Бланки, естественно, были желтые — это выдающаяся особенность хранения бланков в России со времен царя Гороха. Даже будучи упакованными в плотную оберточную бумагу, они ЖЕЛТЕЮТ.

— А теперь посмотри на свою ксиву, — я помахал перед его носом вкладышем, извлеченным из медальона. Бумага, выпущенная не позже 1937 года, была БЕЛОЙ. Не просто белой — идеально белой. — Так что, друг сердешный, давай договоримся так: ты не будешь тратить свое и наше время. Я человек от природы ленивый и крайне не люблю тратить свое время на очевидные вещи. Поэтому предлагаю тебе следующее: ты сейчас быстренько рассказываешь нам все, что нас интересует, а мы, — я сделал рукой жест, призывая в свидетели всех присутствующих, — позаботимся о том, чтобы самый гуманный в мире военный трибунал отнесся к тебе с безграничной гуманностью — в рамках возможного, конечно.

Офигевший от прокола, допущенного его шефами при решении вопросов легализации в тылу РККА, Алексей, тем не менее, решил немного пободаться — правда, уже в другом ключе.

— Хорошо. Я признаю, что являюсь военнослужащим германской армии. Я — ефрейтор Алекс Красовски, 800-й полк особого назначения. Я являюсь военнопленным и требую, чтобы со мной обращались подобающим образом.

Интересно, он что — считает нас идиотами? Военнопленным он мог бы считаться, если бы был одет в немецкую военную форму и носил знаки различия, предписанные его званием. Неужели он думает, что мы (то есть наши предки) такого не знали? Но раз он решил придерживаться такой линии защиты — значит, у него есть аргументы в пользу такой линии. Так что мы поиграем по-своему.

— Вот здесь, дорогой ефрейтор, вы сильно ошибаетесь. Во-первых, ваш полк начал действовать на нашей территории еще ДО войны — и, следовательно, является не воинской частью, а БАНДОЙ. А вы как член БАНДЫ несете ответственность за все ее действия, даже если в них не участвовали лично. Кроме того, к вам вполне применима такая статья, как терроризм. В условиях военного времени — «вышка». Что такое «вышка» вам, надеюсь, рассказывали?

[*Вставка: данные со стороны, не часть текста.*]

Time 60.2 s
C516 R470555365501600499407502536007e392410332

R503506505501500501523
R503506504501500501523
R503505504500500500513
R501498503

— Рассказывали, — ответил немец, гордо вздернув подбородок, — смерть от пули — почетная смерть, и я, как солдат, готов умереть за рейх и фюрера.

— А разве кто-то говорил о пуле? — вступил в дело «добрый» Андрюха. — Видишь ли, в чем дело, Алекс. Не знаю, что тебе говорили твои шефы про возможное предназначение объекта, которым вы столь настойчиво интересовались, но они в любом случае сильно ошиблись в своих предположениях. Смотри сюда. — Андрюха открыл холодильник, достал оттуда пачку сосисок, очистил четыре штучки от целлофановых оберток и, положив на пластиковую тарелочку, засунул сосиски в микроволновку, выставив таймер на две минуты. После чего — нажал кнопку.

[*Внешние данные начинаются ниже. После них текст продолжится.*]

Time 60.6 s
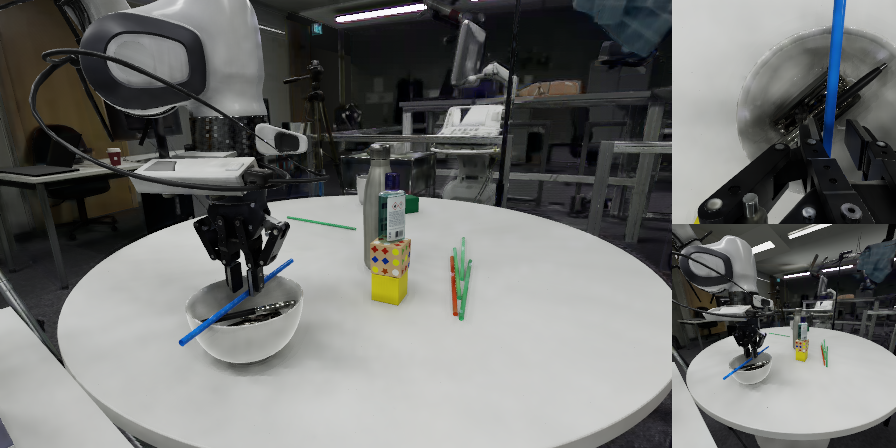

Немец, тупо наблюдая за этими манипуляциями, силился понять, какое отношение сосиски имеют к особенностям работы их цели. Тем временем кожура сосисок начала лопаться, они стали набухать и источать очаровательные запахи. Блин, с этой работой, как всегда, забыли перекусить — недаром язва — профессиональная болезнь следователей. Микроволновка, завершив процесс, звякнула, и Андрюха извлек из нее тарелку с ароматными изделиями белорусского пищепрома, после чего оделил сосиской всех и каждого — включая немца. К сосиске он присовокупил по кусочку батона. Немец, видимо, не менее голодный, чем мы, рефлекторно потянулся к сосиске с хлебом ртом (сейчас, наверное, еще пива и капусты потребует — наглости-то хватит), и в этот самый момент «добрый» Андрюха продолжил:

— Так вот. То, что являлось вашей целью, — большой аналог этого маленького аппарата, — он показал на микроволновку, — и предназначен для того, чтобы поджарить, как эту сосиску, — палец показывает на огрызок сосиски, понемногу скрывающийся в жующем немецком рту, — фюрера, рейхсфюрера, рейхсмаршала и всех, кому не повезет оказаться в радиусе ста километров от вышеуказанных граждан в момент проведения процедуры.